“So when the boy grew to be about twenty, he determined to carve out a career for himself, to create a great fortune, and so make his own little kingdom, which should not be bound by any country or race. He had an English tutor—he had always had one—and in his studies of countries and peoples and their attributes, the English seemed to him to be much the finest race. They were saner, more understanding, more full of the sense of the fitness of things, and of the knowledge of life and how to live it wisely.
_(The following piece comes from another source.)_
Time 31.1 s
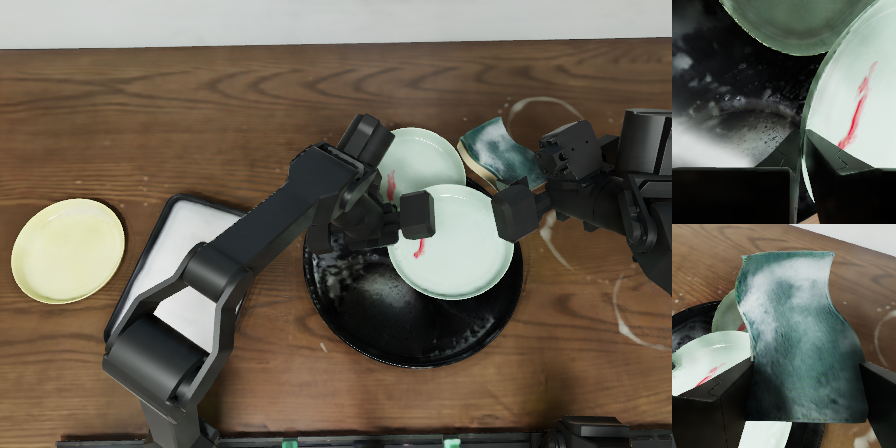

“So the boy, with no country, and no ingrained patriotism for the place of his birth, determined he, being free and of no nation, should, when he had made this fortune, migrate there, and endeavor to obtain a place among those proud people, whom he so admired in his heart. That was his goal, in all his years of hard work, during which time he grew to understand the value of individual character, regardless of nation or of creed; and so, when finally he did come to this country, it was not to seek, but to command.” And here Francis Markrute, master of vast wealth and the destinies of almost as many human souls as his father, the Emperor, had been, raised his head. And Lady Ethelrida, daughter of a hundred noble lords, knew her father, the Duke, was no prouder than he, the Spanish dancer’s son. And something in her fine spirit went out to him; and she, there in the firelight with the soft owl lamp silvering her hair, stretched out her hand to him; and he held it and kissed it tenderly, as he took his seat by her side.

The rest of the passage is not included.